Following [24] , the variance of period jitter for a RO can be expressed as:

\displaystyle\sigma_{\tau}^{2}=\frac{KT}{If_{0}}(\frac{2}{V_{DD}-V_{t}}(\gamma_{N}+\gamma_{P})+\frac{2}{V_{DD}}).

(10)

where,

\displaystyle f_{0}\approx\frac{I/C}{NV_{DD}}.

(11)

$N$ is the number of delay stage. $\gamma_{N}$ and $\gamma_{P}$ are technology-dependent noise factors for NMOS and PMOS respectively. Thus,

\displaystyle\sigma_{\tau}^{2}\propto\frac{C}{I^{2}}.

(12)

In our implementation, the load capacitor and average current decrease by $25\%$ and $13.3\%$ respectively.

\displaystyle\frac{\sigma_{Prop}^{2}}{\sigma_{Conv}^{2}}=\frac{(1-0.25)}{(1-0.133)^{2}}\approx 1.

(13)

So, the jitter of the proposed CCO is expected to be approximately the same as the conventional structure. This has been confirmed in simulations and measurement–we present these results in the next section.

III-D Frequency to Digital Conversion

For usage within a neural network system, the raw frequencies of the CCO need to be often converted to a digital word. The easiest method to do this is to pass the CCO output as a clock to a counter[12]. However, this method incurs a large conversion time ( $\propto 2^{N}$ ) and concomitantly large conversion energy. A different approach, following [11] is used in our work as described next.

Fig. 6 shows the diagram of time to digital converter (TDC) with a four delay stage differential CCO and the sequential counters.
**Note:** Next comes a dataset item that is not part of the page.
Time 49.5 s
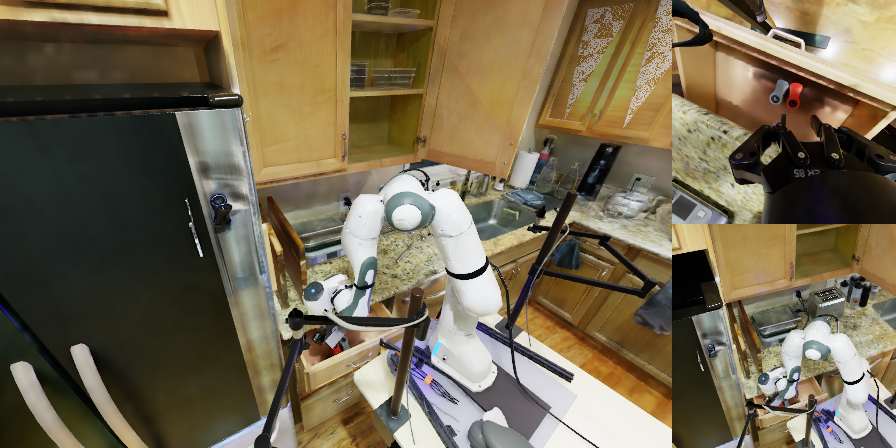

Although the four stage differential CCO outputs eight phases totally, only half are unique with separate phase information while the rest are exactly the inverse of the unique phases and offer the same phase information. So only four phases with $45^{\circ}$ phase shift of each other, as shown in Fig. 6 (a), are utilized to generate the phase code counter (PC-CNT). Only $360^{\circ}/45^{\circ}=8$ codes are generated by the four stages differential CCO and hence only 3-bits are available in the PC-CNT acting as fine counter. The sequence diagrams of the four choice outputs and the corresponding complementary symmetry phase codes are illustrated in Fig. 6(b). The opposite phase of the last phase of PC-CNT is chosen to clock a Gray code counter (GC-CNT) serving as coarse counter. The number of bits of GC-CNT depends on the input current range while the number of bits in PC-CNT determines the accuracy of the converter. A Gray code counter is selected for higher reliability in neural networks with tightly packed layout. To enable wide dynamic range testing, a 12-bit GC-CNT is used in our design but the bit width can be optimized in neural network applications.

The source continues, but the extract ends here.